Code, documentation, data and Jupyter Notebook associated with the publication "Taxonomist: Application Detection Through Rich Monitoring Data" for the European Conference on Parallel Processing 2018.
The related study develops a technique named 'Taxonomist' to identify
applications running on supercomputers, using machine learning to classify
known applications and detect unknown applications. The technique uses
monitoring data such as CPU and memory usage metrics and hardware counters
collected from supercomputers. The aims of this technique include providing an
alternative to 'naive' application detection methods based on names of
processes and scripts, and helping prevent fraud, waste and abuse in
supercomputers.
Taxonomist uses supervised learning techniques to automatically select the most relevant features that lead to reliable application identification. The process involves the following steps:
1. Monitoring data is collected from every compute node in a time series format.
2. 11 statistical features are extracted over the time series (e.g. percentiles, minimum, maximum, mean), thus reducing storage and computation overhead.
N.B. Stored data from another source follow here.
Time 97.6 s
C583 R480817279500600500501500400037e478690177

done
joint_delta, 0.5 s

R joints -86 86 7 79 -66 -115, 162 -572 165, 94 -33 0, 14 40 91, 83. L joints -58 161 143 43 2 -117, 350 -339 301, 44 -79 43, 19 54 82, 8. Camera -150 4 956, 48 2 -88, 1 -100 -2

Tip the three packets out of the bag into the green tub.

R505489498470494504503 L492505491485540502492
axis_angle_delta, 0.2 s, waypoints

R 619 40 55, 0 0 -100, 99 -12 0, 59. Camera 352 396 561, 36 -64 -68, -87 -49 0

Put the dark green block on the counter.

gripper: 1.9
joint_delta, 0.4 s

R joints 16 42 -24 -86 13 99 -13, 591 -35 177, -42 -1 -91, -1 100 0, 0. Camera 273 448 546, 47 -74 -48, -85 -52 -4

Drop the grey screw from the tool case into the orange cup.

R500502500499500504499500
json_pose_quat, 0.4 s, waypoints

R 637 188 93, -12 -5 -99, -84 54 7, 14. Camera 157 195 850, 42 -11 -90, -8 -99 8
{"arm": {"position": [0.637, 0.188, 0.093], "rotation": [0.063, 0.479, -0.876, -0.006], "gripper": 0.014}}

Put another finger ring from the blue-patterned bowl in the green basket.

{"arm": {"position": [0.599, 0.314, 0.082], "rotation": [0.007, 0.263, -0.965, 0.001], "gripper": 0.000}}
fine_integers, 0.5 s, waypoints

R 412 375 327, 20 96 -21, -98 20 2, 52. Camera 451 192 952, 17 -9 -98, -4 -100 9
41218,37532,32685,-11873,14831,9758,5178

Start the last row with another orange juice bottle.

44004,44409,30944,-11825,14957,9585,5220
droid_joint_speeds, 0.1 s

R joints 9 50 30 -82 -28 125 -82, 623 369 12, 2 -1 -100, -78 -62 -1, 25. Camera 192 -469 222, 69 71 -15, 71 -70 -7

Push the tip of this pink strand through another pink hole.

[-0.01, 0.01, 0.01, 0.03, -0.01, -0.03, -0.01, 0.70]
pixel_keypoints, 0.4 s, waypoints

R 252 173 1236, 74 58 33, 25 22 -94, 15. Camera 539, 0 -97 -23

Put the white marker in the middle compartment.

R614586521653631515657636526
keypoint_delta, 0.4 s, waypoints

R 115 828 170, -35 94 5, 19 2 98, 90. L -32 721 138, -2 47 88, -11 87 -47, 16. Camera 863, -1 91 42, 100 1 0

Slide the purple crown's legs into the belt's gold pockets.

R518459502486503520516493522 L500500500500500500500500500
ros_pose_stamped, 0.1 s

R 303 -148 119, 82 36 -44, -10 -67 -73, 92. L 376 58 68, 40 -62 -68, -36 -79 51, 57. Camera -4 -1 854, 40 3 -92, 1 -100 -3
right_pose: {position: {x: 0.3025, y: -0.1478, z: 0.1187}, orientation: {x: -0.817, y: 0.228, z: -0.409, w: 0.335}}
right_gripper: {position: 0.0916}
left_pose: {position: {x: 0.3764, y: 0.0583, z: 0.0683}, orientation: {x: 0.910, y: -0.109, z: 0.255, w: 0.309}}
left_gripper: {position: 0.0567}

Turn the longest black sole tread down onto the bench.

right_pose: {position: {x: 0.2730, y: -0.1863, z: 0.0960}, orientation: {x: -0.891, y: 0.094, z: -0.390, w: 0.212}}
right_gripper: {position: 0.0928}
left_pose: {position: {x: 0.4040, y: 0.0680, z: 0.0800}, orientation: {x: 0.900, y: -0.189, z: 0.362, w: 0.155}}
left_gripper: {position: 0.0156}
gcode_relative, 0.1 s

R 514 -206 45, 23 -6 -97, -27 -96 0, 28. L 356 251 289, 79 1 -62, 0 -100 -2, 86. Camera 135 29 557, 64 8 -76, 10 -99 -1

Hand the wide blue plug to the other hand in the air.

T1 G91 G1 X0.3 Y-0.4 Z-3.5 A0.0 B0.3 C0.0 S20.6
3. A classifier is trained based on a set of labeled applications, based on a 'one-versus-rest' version of that classifier - effectively for each application in the training set a separate classifier is trained to differentiate that application.
The dataset consists of:
README.pdf - user guide for the 'Taxonomist' artifact outlining installation and instructions for using the Jupyter notebook, as well as code omissions in notebook compared to a described in Euro-Par 2018 process.
taxonomist.py - Python file including a basic version of the Taxonomist framework. The module contents can be imported for other projects.
noteboook.html - static HTML version of the notebook that can be viewed by a browser.
notebook.ipynb - interactive Jupyter Notebook file, for operation see README.pdf.
data.zip - compressed .zip file holding monitoring data collected from different applications executed on Volta:
- metadata.csv: A csv
file listing each run, the IDs of the nodes on which each run executed, which
application was executed with which inputs, the start and end times and the
duration of the applications.
- timeseries.tar.bz2:
A bzip2 compressed file containing the data collected. The uncompressed size is
16 GB, it is not necessary to uncompress for most of the notebook.
- features.hdf: A HDF5 File containing the pre-calculated features. The calculation process is included in the notebook.
requirements.txt - list of Python packages required.
LICENSE - the licence under which this software is released
Files are in in openly accessible Python language (.py and ipynb), .html. pdf, .csv, .txt .zip and Hierarchical Data Format .hdf formats.
Experimental set-up for the experiments reported in the related publication uses Volta, a Cray XC30m supercomputer located at Sandia National Laboratories, as well as the open source monitoring tool Lightweight Distributed Metric System (LDMS).